Which then leads to this:
$ th neural_style.lua -style_image "$value" -content_image /home/paperspace/Documents/projects/content.jpg -output_image /home/paperspace/Documents/projects/result/_result.png -content_weight 0 -backend cudnn

Week 8: Generating Images with DCGAN-Tensorflow

We made it to generative models! I’ve been learning how to set up and train models on images to generate new pics. Specifically, I’ve been using a Tensorflow implementation of Deep Convolutional Generative Adversarial Network. I’m still understanding how it works, but for now it’s like playing with a new camera that is learning how to make new images based off of the ones I feed it. The process of “developing” photos takes a long time—many hours or days even, and it reminds me of timed waiting in a dark room, not mentioned recording the results along with my input parameters.

This machine learning model needs to train on a lot of images. But where to find thousands upon thousands of pics? Movies! As collections of fast-moving images, they are an excellent source. And since machine learning is a branch of artificial intelligence, I choose Bladerunner 1982.

Part I - Virtual Machine Setup
I returned to Paperspace and setup a GPU, a Quadro M4000 (0.51/hr, $3/mo for public IP, and $5/mo for 50 GB) with Ubunto 16.04 and their ML-in-a-Box template, which has CUDA and the TensorFlow deep learning libraries already set.

With the public IP, I can log into the machine via Terminal, set up my project file structure, git clone repos, train models, and generate new images there, too.
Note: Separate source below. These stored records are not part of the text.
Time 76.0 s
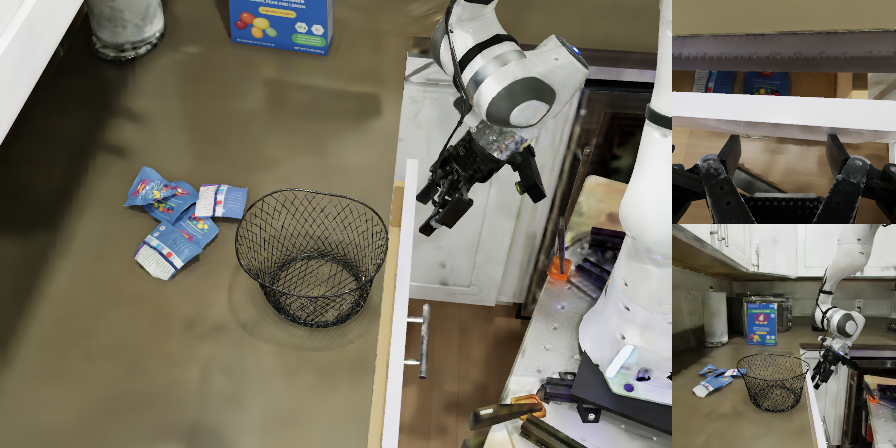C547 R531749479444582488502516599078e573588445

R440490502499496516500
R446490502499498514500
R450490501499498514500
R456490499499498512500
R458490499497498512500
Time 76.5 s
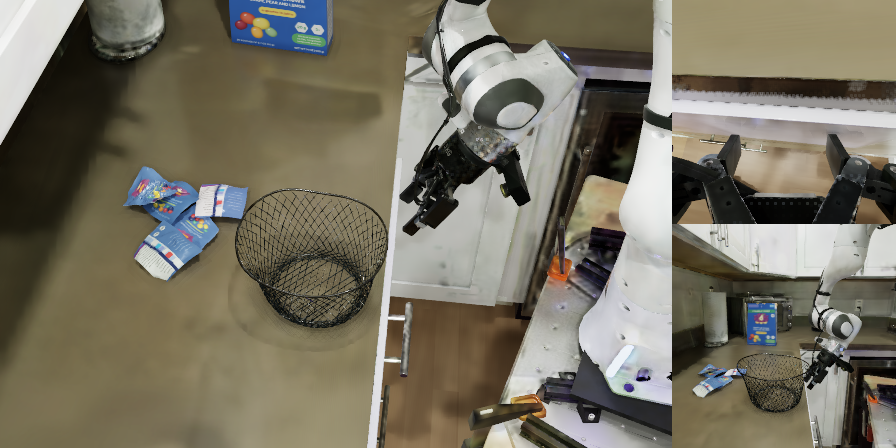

It helps to have some practice with the command line and Python beforehand.

Part II - Data Collection
The next step was to acquire a digital version of the movie and extract frames using ffmpeg.

To extract one every second I used:
$ ffmpeg -i BladeRunner.mp4 -vf fps=1 %04d.png -hide_banner

I choose PNG format over JPG because it supports lossless compression, and I wanted to preserve as much detail as possible.

This gave me 7057 images from which I removed out opening studio logos and credits at the end (btw, you can also set the initial extraction range with ffmpeg), which gave me a total of 6,555 images (8.63 GB).

Best to complete this step on the VM as it takes way too long to upload images using Cyberduck or via Jupyter Lab notebook or another way into your machine.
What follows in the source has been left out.